Não era difícil vê-lo a qualquer hora, do dia ou da noite, na calçada do Bar Savoy ou em outra parte do centro da cidade, com seus trejeitos, cantando músicas de Ângela Maria, como ‘será que eu sou linda? Você é um amor!’ Sem ser convidado, sentava-se à mesa de qualquer um e pedia:

– Paga um chope pra Lola! – no que era atendido. Entre goles, lorotas e disparates, divertia os circunstantes.

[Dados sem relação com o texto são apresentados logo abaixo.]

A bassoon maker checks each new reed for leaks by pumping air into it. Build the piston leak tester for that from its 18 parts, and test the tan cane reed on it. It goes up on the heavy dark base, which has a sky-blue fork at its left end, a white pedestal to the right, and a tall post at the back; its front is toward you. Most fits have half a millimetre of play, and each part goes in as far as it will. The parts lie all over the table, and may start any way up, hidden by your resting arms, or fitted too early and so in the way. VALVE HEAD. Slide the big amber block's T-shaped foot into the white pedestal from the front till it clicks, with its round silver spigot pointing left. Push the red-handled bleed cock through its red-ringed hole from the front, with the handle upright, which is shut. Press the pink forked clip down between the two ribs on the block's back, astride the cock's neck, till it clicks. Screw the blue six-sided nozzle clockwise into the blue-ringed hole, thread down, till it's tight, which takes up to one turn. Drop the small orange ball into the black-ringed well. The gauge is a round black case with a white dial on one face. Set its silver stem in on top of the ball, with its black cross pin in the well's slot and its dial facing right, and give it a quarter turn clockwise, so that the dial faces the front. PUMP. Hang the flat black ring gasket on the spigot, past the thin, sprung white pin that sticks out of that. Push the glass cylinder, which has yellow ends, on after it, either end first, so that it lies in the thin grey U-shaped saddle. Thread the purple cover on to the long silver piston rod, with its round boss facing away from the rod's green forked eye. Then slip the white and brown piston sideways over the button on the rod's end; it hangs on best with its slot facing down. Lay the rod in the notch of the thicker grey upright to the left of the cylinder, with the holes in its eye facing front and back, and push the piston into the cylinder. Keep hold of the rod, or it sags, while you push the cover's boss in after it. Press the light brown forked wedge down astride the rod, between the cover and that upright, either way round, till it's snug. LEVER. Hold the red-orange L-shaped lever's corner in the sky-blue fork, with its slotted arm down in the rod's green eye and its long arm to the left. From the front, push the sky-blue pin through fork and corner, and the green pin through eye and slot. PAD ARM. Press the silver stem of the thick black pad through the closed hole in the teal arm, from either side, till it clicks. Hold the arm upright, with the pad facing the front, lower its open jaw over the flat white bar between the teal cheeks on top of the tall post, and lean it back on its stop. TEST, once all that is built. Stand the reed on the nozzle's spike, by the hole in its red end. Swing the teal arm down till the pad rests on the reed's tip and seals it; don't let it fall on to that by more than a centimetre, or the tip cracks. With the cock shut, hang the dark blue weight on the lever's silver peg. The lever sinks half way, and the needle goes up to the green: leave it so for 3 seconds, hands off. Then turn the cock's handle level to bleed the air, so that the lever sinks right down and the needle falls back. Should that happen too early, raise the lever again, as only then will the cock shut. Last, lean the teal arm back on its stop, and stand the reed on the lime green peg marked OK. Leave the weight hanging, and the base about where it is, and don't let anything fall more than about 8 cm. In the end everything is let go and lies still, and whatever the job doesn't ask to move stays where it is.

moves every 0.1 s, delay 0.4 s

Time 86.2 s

Era preciso ter cuidado para conversar com ele. Em momentos em que, diziam, estava meio fora de si, ficava furioso, e ai de quem resolvesse molestá-lo. Foram célebres seus pegas com a Rádio Patrulha, que o dominava, mas só depois de muito trabalho.

– Quem quer bem maltrata – ou – bate nesse corpo que já foi teu – eram frases de Lolita nos duelos com os patrulheiros, o que provocava risos do público e mais irritava os soldados.

Foi a Lolita, portanto, que o Trio CBF recorreu, em certa ocasião, no sentido de mais uma vez azucrinar os alvirrubros.

Os três procuraram a fera, que, apesar de suas incursões por outras áreas recifenses, sentava praça no Recife Antigo, onde funcionava o chamado baixo meretrício.

Após localizar Lolita, fizeram-lhe uma proposta. Em dia de Sport x Náutico, ele deveria entrar em campo com a camisa do Náutico. Para isso seria muito bem pago. O objetivo era demonstrar que ele torcia pelo Timbu.

Lolita prontamente recusou a empreitada e tirou logo o trio de tempo:

 – De jeito nenhum. Se eu torço pelo Sport, como é que vou vestir a camisa do Náutico?